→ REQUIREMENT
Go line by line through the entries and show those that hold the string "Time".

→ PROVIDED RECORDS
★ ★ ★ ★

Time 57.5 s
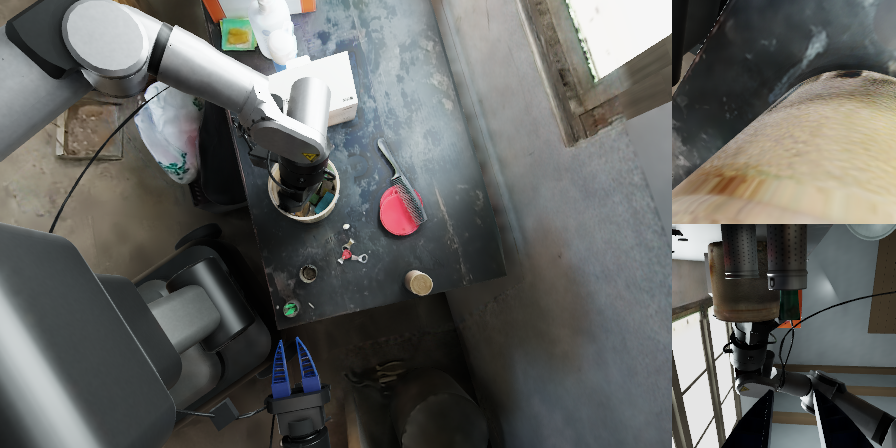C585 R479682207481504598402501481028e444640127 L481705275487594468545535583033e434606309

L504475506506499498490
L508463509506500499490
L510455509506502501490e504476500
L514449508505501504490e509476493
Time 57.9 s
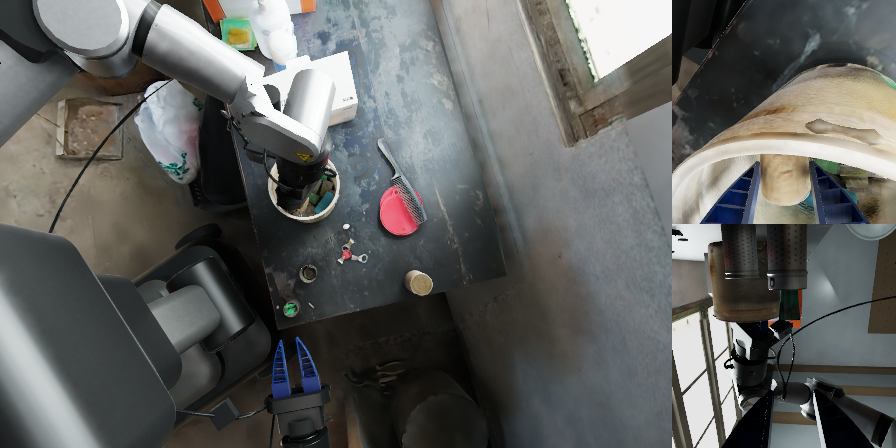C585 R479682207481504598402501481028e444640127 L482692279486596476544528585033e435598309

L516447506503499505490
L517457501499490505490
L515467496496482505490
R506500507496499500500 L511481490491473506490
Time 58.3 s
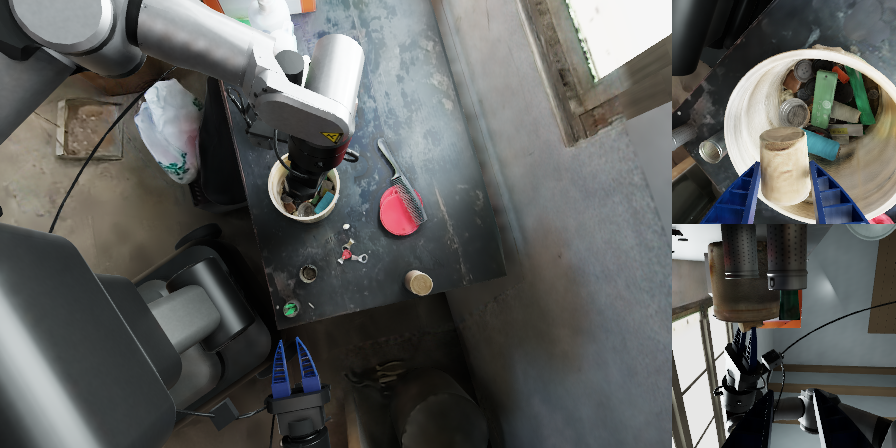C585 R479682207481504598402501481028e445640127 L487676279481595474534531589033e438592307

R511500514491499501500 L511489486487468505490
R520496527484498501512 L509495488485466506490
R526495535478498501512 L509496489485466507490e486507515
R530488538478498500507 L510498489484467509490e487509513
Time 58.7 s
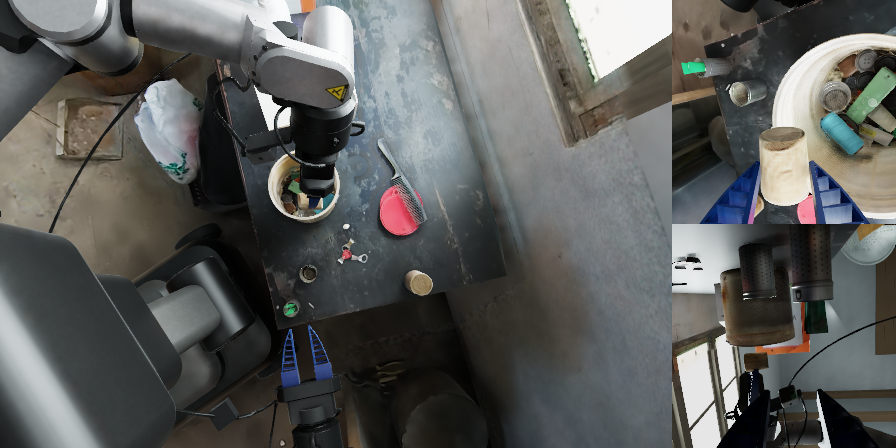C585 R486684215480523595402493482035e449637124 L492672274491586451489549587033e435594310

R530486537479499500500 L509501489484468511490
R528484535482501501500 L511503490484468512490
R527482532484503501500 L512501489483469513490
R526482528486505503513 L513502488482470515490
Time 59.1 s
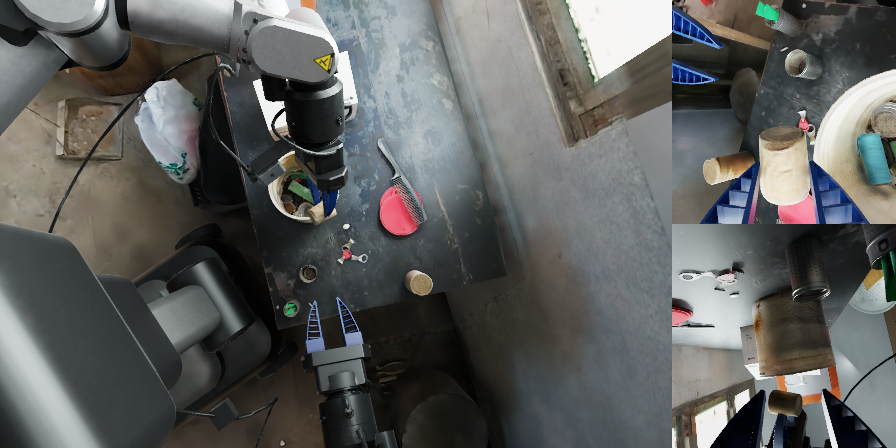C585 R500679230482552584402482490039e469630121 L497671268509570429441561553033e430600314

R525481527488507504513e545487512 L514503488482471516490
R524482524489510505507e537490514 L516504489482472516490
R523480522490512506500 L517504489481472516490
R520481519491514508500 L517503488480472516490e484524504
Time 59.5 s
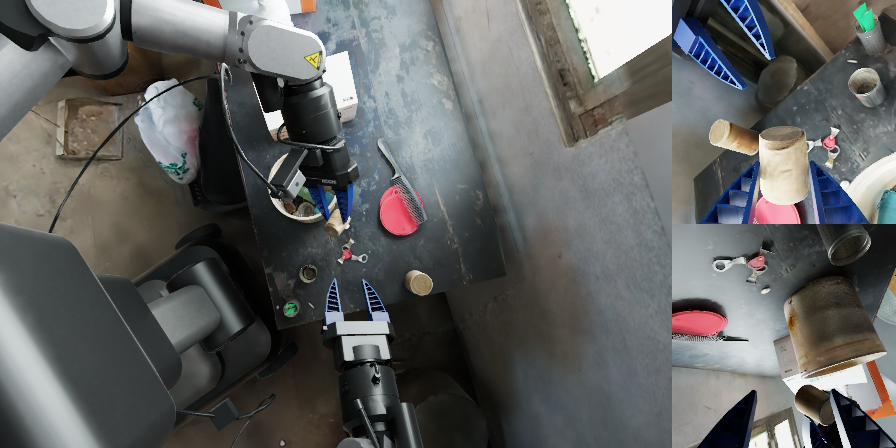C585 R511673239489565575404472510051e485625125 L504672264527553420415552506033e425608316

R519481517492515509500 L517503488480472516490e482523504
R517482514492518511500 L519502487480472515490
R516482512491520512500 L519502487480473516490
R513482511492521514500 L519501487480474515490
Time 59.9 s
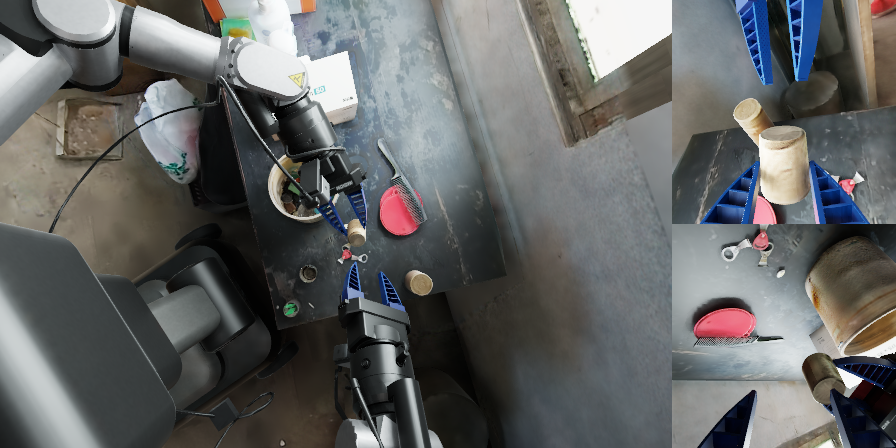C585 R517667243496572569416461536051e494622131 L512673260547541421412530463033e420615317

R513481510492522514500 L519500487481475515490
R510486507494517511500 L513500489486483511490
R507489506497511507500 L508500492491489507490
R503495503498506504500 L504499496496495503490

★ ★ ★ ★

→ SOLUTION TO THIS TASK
Time 57.5 s
Time 57.9 s
Time 58.3 s
Time 58.7 s
Time 59.1 s
Time 59.5 s
Time 59.9 s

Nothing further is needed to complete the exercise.